A Beginner’s Introduction to Voyant

Voyant is web-based text-mining tool that allows a user to visually analyze a collection (which in Voyant is called a corpus) of text documents. It can be found at http://voyant-tools.org. While it might seem confusing or hard to use at first, once you have spent a little time exploring its features and seeing how it works, you will be glad you did. It only takes a few example searches to see how useful it can be as a text analysis tool. In my case, I performed several example searches using transcripts of the WPA Slave Narratives provided by Project Guttenberg as my corpus of literature. On Voyant’s home page, it is easy to paste in a full text for analysis (if you are looking to analyze one document) or you can upload multiple documents or add URL links to text files. Once you do that and click the reveal key, the real magic begins.
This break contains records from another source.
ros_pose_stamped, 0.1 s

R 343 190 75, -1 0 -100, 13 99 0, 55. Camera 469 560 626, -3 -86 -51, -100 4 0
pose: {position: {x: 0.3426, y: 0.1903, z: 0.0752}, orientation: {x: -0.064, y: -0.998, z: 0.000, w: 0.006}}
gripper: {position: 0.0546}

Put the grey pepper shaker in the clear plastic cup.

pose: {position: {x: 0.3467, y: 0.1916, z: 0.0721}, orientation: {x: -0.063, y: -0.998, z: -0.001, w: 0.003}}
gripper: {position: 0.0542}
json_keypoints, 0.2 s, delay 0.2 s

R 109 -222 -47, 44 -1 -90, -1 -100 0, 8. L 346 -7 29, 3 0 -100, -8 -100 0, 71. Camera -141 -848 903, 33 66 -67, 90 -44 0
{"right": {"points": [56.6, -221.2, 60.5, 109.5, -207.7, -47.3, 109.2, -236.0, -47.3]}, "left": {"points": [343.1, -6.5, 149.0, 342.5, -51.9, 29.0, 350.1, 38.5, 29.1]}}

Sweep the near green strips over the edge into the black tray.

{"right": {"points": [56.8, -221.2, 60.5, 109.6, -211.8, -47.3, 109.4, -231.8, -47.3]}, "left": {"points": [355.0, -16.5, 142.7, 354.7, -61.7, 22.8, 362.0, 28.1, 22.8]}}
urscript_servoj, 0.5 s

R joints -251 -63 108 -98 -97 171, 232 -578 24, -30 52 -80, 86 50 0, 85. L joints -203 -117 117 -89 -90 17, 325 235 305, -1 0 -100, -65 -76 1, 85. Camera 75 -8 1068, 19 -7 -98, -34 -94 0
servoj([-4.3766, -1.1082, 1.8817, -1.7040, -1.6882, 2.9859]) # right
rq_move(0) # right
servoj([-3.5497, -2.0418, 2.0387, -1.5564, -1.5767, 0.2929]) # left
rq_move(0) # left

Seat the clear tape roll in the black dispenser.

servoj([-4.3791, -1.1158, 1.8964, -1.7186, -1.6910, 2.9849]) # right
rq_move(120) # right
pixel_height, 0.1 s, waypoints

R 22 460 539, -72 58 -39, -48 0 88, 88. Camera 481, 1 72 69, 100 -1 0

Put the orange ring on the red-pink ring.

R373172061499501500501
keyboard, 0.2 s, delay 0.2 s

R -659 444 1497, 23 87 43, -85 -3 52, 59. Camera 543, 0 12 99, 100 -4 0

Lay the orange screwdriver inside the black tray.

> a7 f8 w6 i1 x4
There are many different ways to analyze your texts. The first feature is called Cirrus. It creates a text cloud which is a visual representation of the most commonly used words in your document or corpus of text. By clicking the small gear icon in the top corner, you can easily filter out all of the normal day-to-day English words (like is, was, he, she, the, it, etc.) so that your text cloud is more interesting and reveals the key terms or subjects from your corpus. While working with the slave narratives, I additionally had to filter out other “everyday words” like “dem” and “dat” that are common in the slave narratives. After doing that, I was left with a very interesting collection of words: old, come, white, good, man, master, folks, plantation, time, slaves, n—–(s), master/marster, died, like, little, mammy, colored and house. By hovering over any of the words, you can see how many times they occur in your corpus of literature.

Another fascinating tool in Voyant is the Word Trends tool. You can pick out different words from your word cloud and have Voyant graph them visually to see how their usage changes in the different documents in your corpus. You can graph multiple words simultaneously and compare their usage. In my example, I decided to compare two words used at the time to describe African Americans: “colored” and “n—–(s).” Voyant provided me with a graph that showed the number of occurrences of both words in each of my documents (which each corresponded to a different state where the former slave was interviewed).

(Click on the graph for a larger and clearer view)

As you can see from the graph, the results were quite interesting. The states whose slave narratives overwhelming used the word “n—–(s)” were: Alabama, Georgia, Kansas, Mississippi, North Carolina, Oklahoma, and Texas. The states where the term “colored” was more often used were: Arkansas, Indiana, Ohio and Maryland. The two terms are found in about the same number of usage in slave narratives from Kentucky, Missouri, South Carolina, Tennessee, Virginia. The narratives from Florida, did not make much use of either term.

A student of history might not be too surprised with these findings, seeing as the term “n—-(s)” (which today is considered very derogatory) was found mostly in the deep South, or the new Southwest that was opened after the Louisiana Purchase. On the other hand, the term “colored” was used a lot in Ohio and Indiana, which had always been free land going back to the Northwest Territory. States where the two terms seem to have been used interchangeable were some of the border states (like Kentucky or Virginia). The two outliers that don’t seem to fit and would be worthy of closer examination are Florida and South Carolina (which one might think would fall with the other states of the deep south).

Voyant allows you to do that closer reading. By hovering over a data point, it shows you the number of instances of that term in a certain document and leads to a list of all of the instances of that term in the text, which you can click on see the terms in context in the Corpus Reader frame right next to the graph. While Voyant doesn’t prove any hard facts, it can give you interesting trends which can prompt research questions that you want to investigate further. (One must be careful though, to remember that the model is based on certain sources and does not represent the totality of evidence for a subject.)

For example, with my slave narrative example, I might want to further investigate the usage of those two terms in slave narratives from Florida and South Carolina to figure out why they do not fit with the trends from the other states. I might go back to Cirrus (the word cloud) or the Summary window to find out if there is another reverent term for African Americans that was missing from my original search. Or I might want to use the Corpus reader or the Keywords in Context frame to look at how those two terms are actually being used in the narratives. Are the interviewees using these terms to describe themselves or other slaves? Or are they are describing how their master referred to them? The possibilities for questions are endless.

While at first I was hesitant to embrace Voyant, I am now very impressed. First of all, its shear computational ability is amazing. But I think what is even more exciting for scholars, is the ability to visualize patterns which prompt new questions and directions for research. Voyant does not give you a final answer. Instead, it provides a jumping off point that, when the right questions are asked, may lead to an amazing discovery.